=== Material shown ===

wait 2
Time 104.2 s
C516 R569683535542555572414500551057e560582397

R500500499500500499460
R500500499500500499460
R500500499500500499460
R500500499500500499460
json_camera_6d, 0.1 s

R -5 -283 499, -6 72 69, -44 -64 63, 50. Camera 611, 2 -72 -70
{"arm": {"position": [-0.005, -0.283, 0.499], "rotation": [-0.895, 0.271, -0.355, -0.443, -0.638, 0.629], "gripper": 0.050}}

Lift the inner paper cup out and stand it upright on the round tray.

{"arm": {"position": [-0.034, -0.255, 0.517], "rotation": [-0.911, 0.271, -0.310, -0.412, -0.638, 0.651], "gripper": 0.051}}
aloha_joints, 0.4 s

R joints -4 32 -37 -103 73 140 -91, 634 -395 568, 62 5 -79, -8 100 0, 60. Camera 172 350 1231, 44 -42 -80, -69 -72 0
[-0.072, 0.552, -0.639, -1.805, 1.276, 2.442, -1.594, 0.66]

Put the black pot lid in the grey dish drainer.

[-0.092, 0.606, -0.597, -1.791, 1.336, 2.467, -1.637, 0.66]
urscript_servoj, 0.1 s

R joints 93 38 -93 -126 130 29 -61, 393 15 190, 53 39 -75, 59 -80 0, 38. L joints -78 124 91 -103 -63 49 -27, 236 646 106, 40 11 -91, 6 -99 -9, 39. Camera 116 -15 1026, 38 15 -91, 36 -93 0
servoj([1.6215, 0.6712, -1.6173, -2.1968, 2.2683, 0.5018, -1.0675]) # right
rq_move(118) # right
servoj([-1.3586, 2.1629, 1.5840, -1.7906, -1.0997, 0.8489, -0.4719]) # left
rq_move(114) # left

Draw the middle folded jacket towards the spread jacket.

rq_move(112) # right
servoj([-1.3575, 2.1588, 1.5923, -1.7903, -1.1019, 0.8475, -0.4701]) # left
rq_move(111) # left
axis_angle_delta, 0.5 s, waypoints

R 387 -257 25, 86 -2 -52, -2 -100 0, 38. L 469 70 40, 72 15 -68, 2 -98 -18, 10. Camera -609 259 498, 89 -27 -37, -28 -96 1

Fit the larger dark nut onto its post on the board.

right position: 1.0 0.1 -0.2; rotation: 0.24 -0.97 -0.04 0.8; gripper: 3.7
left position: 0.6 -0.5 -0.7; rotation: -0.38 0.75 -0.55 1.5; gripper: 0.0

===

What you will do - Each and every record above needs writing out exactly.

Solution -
wait 2
Time 104.2 s
C516 R569683535542555572414500551057e560582397

R500500499500500499460
R500500499500500499460
R500500499500500499460
R500500499500500499460
json_camera_6d, 0.1 s

R -5 -283 499, -6 72 69, -44 -64 63, 50. Camera 611, 2 -72 -70
{"arm": {"position": [-0.005, -0.283, 0.499], "rotation": [-0.895, 0.271, -0.355, -0.443, -0.638, 0.629], "gripper": 0.050}}

Lift the inner paper cup out and stand it upright on the round tray.

{"arm": {"position": [-0.034, -0.255, 0.517], "rotation": [-0.911, 0.271, -0.310, -0.412, -0.638, 0.651], "gripper": 0.051}}
aloha_joints, 0.4 s

R joints -4 32 -37 -103 73 140 -91, 634 -395 568, 62 5 -79, -8 100 0, 60. Camera 172 350 1231, 44 -42 -80, -69 -72 0
[-0.072, 0.552, -0.639, -1.805, 1.276, 2.442, -1.594, 0.66]

Put the black pot lid in the grey dish drainer.

[-0.092, 0.606, -0.597, -1.791, 1.336, 2.467, -1.637, 0.66]
urscript_servoj, 0.1 s

R joints 93 38 -93 -126 130 29 -61, 393 15 190, 53 39 -75, 59 -80 0, 38. L joints -78 124 91 -103 -63 49 -27, 236 646 106, 40 11 -91, 6 -99 -9, 39. Camera 116 -15 1026, 38 15 -91, 36 -93 0
servoj([1.6215, 0.6712, -1.6173, -2.1968, 2.2683, 0.5018, -1.0675]) # right
rq_move(118) # right
servoj([-1.3586, 2.1629, 1.5840, -1.7906, -1.0997, 0.8489, -0.4719]) # left
rq_move(114) # left

Draw the middle folded jacket towards the spread jacket.

rq_move(112) # right
servoj([-1.3575, 2.1588, 1.5923, -1.7903, -1.1019, 0.8475, -0.4701]) # left
rq_move(111) # left
axis_angle_delta, 0.5 s, waypoints

R 387 -257 25, 86 -2 -52, -2 -100 0, 38. L 469 70 40, 72 15 -68, 2 -98 -18, 10. Camera -609 259 498, 89 -27 -37, -28 -96 1

Fit the larger dark nut onto its post on the board.

right position: 1.0 0.1 -0.2; rotation: 0.24 -0.97 -0.04 0.8; gripper: 3.7
left position: 0.6 -0.5 -0.7; rotation: -0.38 0.75 -0.55 1.5; gripper: 0.0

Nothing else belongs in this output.